Ceritanya cukup menegangkan karena diawali dengan sebuah adegan yang cukup mengejutkan, yaitu ketika sebuah truk pickup menabrak kijang hingga kijang itu mati, tapi kemudian kijang itu hidup kembali. Kita mendapat foreshadowing bahwa makhluk mati bisa hidup kembali akan menyertai kita di sepanjang film ini. Selanjutnya, ketegangan terjadi ketika sedikit demi sedikit kita tahu dampak dari orang yang mati terjadi bisa hidup kembali dan menyerang hingga menyebabkan semua berubah jadi seperti mereka. Dan, sedikit demi sedikit kita juga mulai mengenali aspek-aspek dari kezombiean ini. Penemuan demi penemuan sepanjang film ini menegangkan dan layak dialami sendiri satu per satu. Karena itulah saya tidak akan ungkap bagian itu di sini.

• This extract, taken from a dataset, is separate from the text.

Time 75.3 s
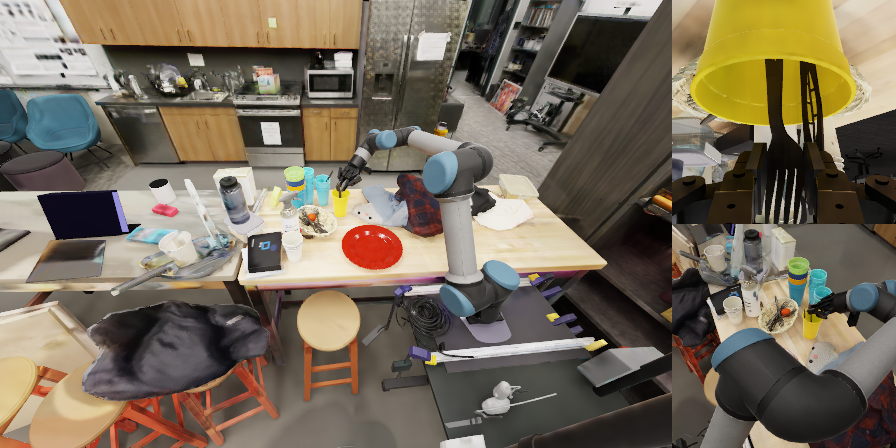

Selain itu, yang tak kalah pentingnya adalah dalam film ini kita dihadapkan dengan perubahan psikologis juga. Selain ketakutan yang menghantui sepanjang film, ada juga sifat-sifat gelap manusia yang diungkap. Yang utama adalah sikap egois dan oportunis. Kita melihat bagaimana sikap peduli berperang dengan sikap egois dan oportunis. Ini yang menjadi penyeimbang film zombie yang bisa dibilang lebih banyak berurusan dengan wadag yang hanya punya energi tanpa punya jiwa itu.

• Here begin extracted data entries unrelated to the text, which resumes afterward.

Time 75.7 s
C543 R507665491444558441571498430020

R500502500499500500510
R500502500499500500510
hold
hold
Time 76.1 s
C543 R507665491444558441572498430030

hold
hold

Tapi, kalau melihat film ini sebagai film zombie, ada yang mengganggu bagi saya. Kisah zombie, yang mestinya fiksi ilmiah, idealnya memiliki satu hukum ilmiah yang diikuti (meskipun fiksional). Hal ini biasanya disebut “novum,” satu hal baru (hukum baru, benda baru, atau cara kerja baru). Nah, film Train to Busan ini kurang menunjukkan itu dan cenderung terjebak ke wilayah lazimnya kisah zombie yang lebih mirip cerita fantasi yang tidak terlalu butuh penjelasan. Kita harus terima saja bahwa ada yang menyebabkan orang menjadi zombie. Tidak ada upaya (dalam film ini) untuk memahami cara kerja wabah zombie ini.

Sebagai film dia tidak lengkap. Tapi, sebagai representasi kecil sebuah wabah, mungkin seperti itu yang terjadi: pemahaman kita tentang cara kerja sebuah wabah terjadi sedikit demi sedikit dan dalam tempo yang lama. Pada dua hari pertama, sebuah wabah mungkin hanya tampak dampaknya saja. Dan di Train to Busan, orang-orang hanya melihat dampaknya begitu dekat dengan mereka. Sementara kita, yang menghadapi COVID 19 yang katanya memiliki penyebaran super cepat karena didukung mobilitas global kita saat ini–sangat sedikit dari kita yang bisa melihat dampaknya dari dekat. Masak kita harus melihat wabah seperti Train to Busan–dan tidak hanya melalui angka-angka di koran online dan grup WAuntuk menyadari wabah ini benar-benar terjadi?

Written By

More From Author

(Terjemahan Cerpen) Mereka Terbuat dari Daging karya Terry Bisson

“Mereka terbuat dari daging.” “Daging?” “Daging. Mereka terbuat dari daging.” “Daging?” “Tak diragukan lagi. Kami…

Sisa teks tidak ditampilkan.